THE MODERATOR:  First question.

Q.  Matt, you rarely show a lot of emotion usually after a match, but you're obviously very excited about this.  What does title No.2 feel to you?
MATT MCDONOUGH:  I mean, it feels just as good as title No.1, better.  I mean, I don't know.  It's a new year.  It's a new thing.  It's a new challenge.
There's new obstacles you have to overcome.  And throughout the year you don't show a lot of emotion because you're not finishing the way you want to finish.
You're not wrestling the perfect match.  So you're not completely satisfied, and I still didn't wrestle a perfect match, but that's where you want to be in the end.
So you gotta get a little bit of emotion with that when you finally reach your goal.

Q.  Matt, he was so flexible, that really made it hard to finish shots.  What was the key there?  What did you do to get that second one after you fought off that one extended one in the first period?  And then when you got the one, what did you do?  What did you change?
MATT MCDONOUGH:  You get it on the leg and your mind says, man, he's flexible, he's strong, but your heart‑‑ your heart says I'm not coming away with no takedown.  I'm not getting a stalemate.  I'm ending it right here.  And that's what you gotta do.
You get in those tough situations, you have a second to think.  The only thought that goes through your head is:  I'm not letting go of this.  There's no way he's getting out of this.  There's no way.
And that's what it's gotta be.

Q.  You wrestled him already this year.  Was something drastically different about this match when you beat him at Penn State?
MATT MCDONOUGH:  I won in regulation.  I won by four points instead of a takedown and overtime and scrambles the whole match.  It was a tough match.  It was a seven‑minute battle.  But you make improvements.  You try and widen the gap.  It may have been a small jump, but that's still widening the gap.  And that's what you're trying to do every single time, is perform better than you did the time before.

Q.  Iowa is obviously one of the more elite programs in wrestling.  You're now a two‑time NCAA champion for the most storied program.  What does that mean to you in leaving your legacy at Iowa, and you still have one year left?
MATT MCDONOUGH:  That thought crossed my mind today, you know, how are you going to make your legacy, how are you going to set your mark in the program.  And I was a one‑timer, three‑time finalist.  That's good.
But I want to be in that group that keeps getting smaller and smaller.  And that three‑time NCAA championship group is even smaller.
Just like I said my freshman year, moving on to the next thing.  It's not over yet.  I'm not done yet.  I still got a year left to go.  And moving forward right from right now on.

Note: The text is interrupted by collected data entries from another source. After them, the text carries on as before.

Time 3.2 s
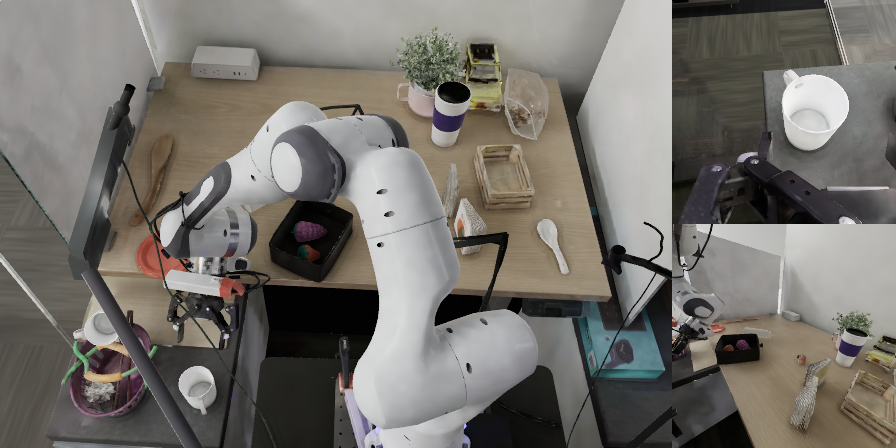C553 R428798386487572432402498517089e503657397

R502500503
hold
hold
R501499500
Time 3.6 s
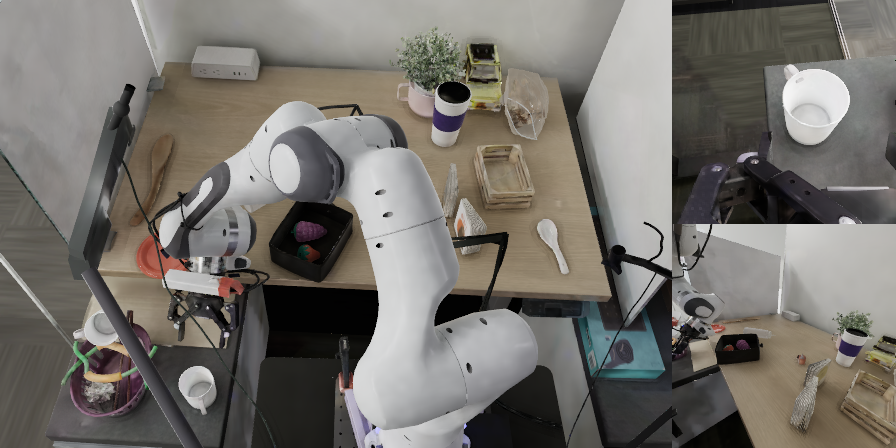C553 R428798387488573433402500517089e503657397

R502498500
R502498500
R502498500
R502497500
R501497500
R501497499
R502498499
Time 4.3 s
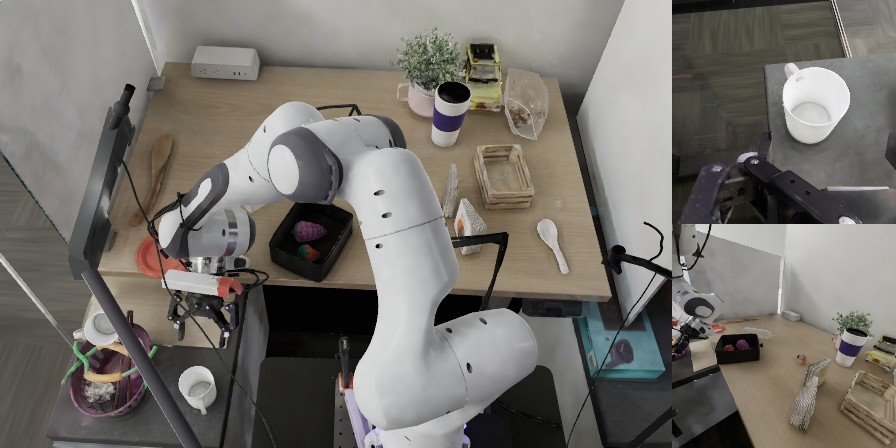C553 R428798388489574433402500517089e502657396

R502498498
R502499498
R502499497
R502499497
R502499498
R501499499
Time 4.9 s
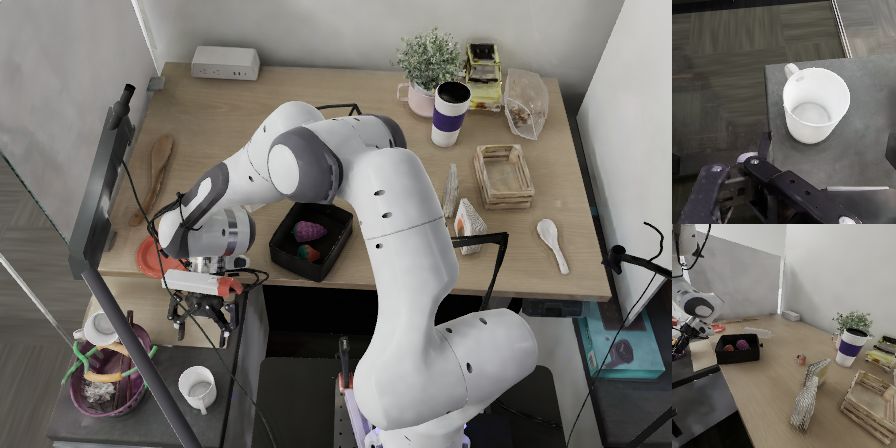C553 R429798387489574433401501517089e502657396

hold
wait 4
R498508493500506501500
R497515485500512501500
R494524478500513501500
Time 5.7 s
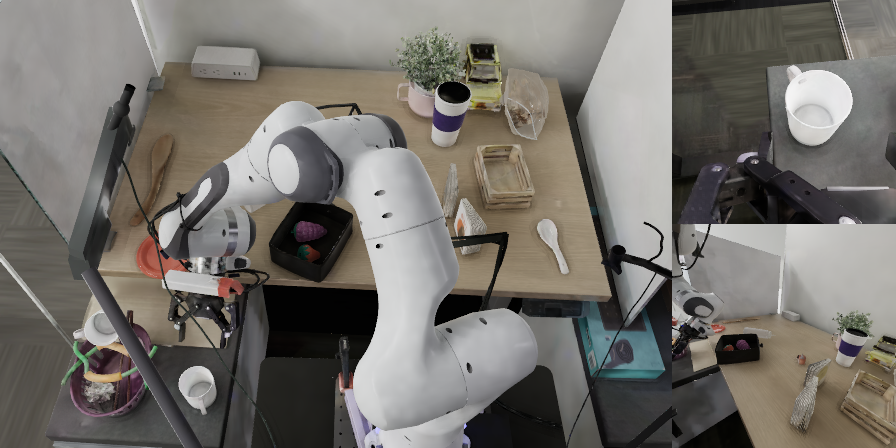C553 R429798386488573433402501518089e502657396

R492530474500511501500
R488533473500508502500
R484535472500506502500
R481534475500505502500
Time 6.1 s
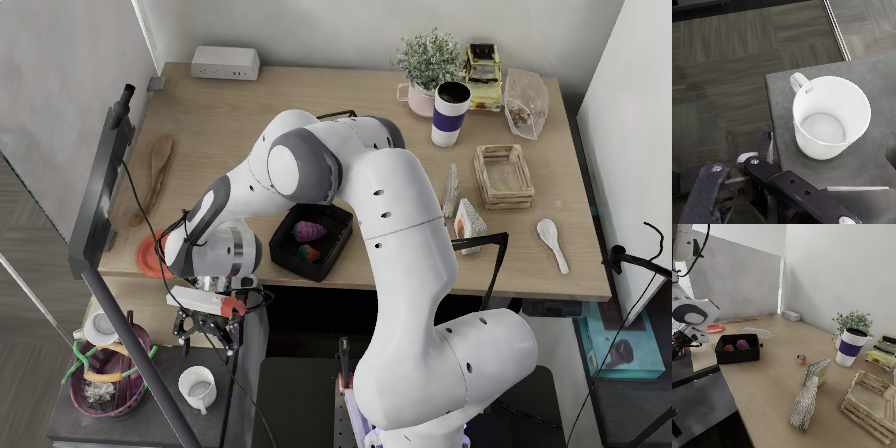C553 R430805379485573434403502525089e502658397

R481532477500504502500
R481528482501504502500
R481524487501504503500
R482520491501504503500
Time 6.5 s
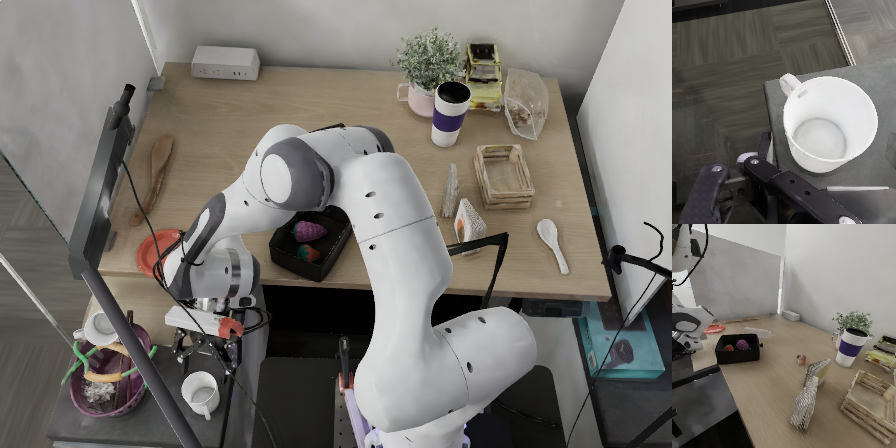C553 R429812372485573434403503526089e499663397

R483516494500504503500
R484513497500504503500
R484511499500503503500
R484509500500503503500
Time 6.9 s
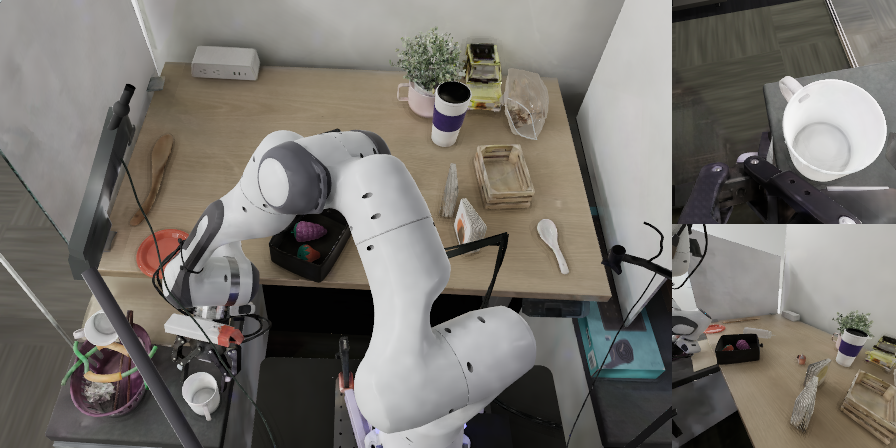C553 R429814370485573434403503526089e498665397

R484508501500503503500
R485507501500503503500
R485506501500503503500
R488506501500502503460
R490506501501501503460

Q.  How much better are you now as a wrestler than the first time you won this tournament?  And how come you have to continue to improve to stay on top?
MATT MCDONOUGH:  Well, according to Dan Gable standards, if you want to win it the next year, you've got to get three times good as you are because everyone else is getting twice as good.  So two years, three times, three times better than that.  That's nine times better, I hope.  Nine times better than I was my freshman year.  Three times better than I was last year.  Three times better next year.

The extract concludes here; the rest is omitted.